I sometimes save scraps to feed the street dogs though the ones I’ve approached of late have not seemed very interested. When sprinkling pieces of chapati (Indian flat bread) onto the street for them they move their head towards my hands, more interested in being pet than fed. The other night one of them followed me to the entrance of my hotel, reminding me of the dog I befriended when I stayed in this area (The Tibetan Colony) a few years ago. The small, demure orangish-colored mutt would catch the rage of the hotel manager when he’d follow me up the steps to where I was staying. I’d hang out with and feed him a few times a day, mostly buttery Tibetan bread, though on the night I left I bought him 30 rupees worth of meat. I’ve kept my eye out for that dog since I’ve been here, but I’m sure he’s long gone. The lifespan of homeless dogs isn’t a long one, though the dogs in the colony are less feral and generally more approachable than many dogs in India.

The story I’ve been working on this past week is of a mom who had to fight to save her twin daughters from being one of India’s 50 million missing. I met with Dr. Mitu Khurana and her daughters, who are now four years of age, last Saturday. I’ve been busily transcribing the taped interview and adding subtitles to the video footage. I’ve nearly finished the video, after a lot of newbie trial and error, and will be working on finishing the interview to put it into story format. I am also putting a blog together with a chronicle of the articles that have been written on her, and a place where people can access information and updates on her case.

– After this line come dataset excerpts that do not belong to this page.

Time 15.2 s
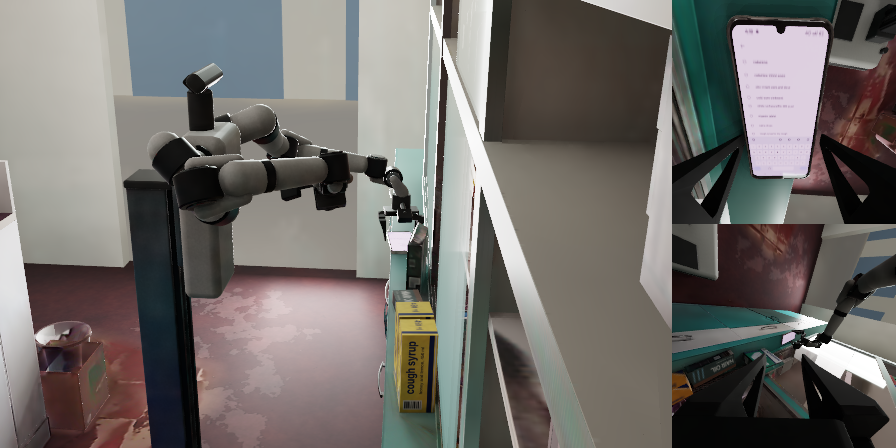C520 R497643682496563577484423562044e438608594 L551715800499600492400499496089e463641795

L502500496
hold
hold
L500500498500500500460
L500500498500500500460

I think I’ll take a break from it today though since it’s my birthday. I’ll not have the candles to make a wish with, but it’s always the same wish – for peace on earth. Some of the wisest words spoken come from a quote by Mother Teresa who said ‘If we have no peace it is because we have forgotten that we belong to each other’. The question begs, when and why did we forget this, and what will help us to remember?

Irom Sharmila, from the state of Manipur, in northeast India, has not forgotten. She is on the tenth year of a fast to protest against the Armed Forces Special Powers Act, which allows the army to use force, arrest or shoot anyone on the mere suspicion that someone has committed or is about to commit a crime. The act, which was imposed in 1980, has been responsible for the deaths of thousands of people. As a personal protest Irom stopped taking food and water. Considered to be suicidal, she is imprisoned in a hospital in Delhi where she is forced fed through a tube. Her protest has not changed the situation in Manipur, but that has not deterred her from continuing. Rather Irom says, ‘we all come here with a task to do. It is my bounden duty’.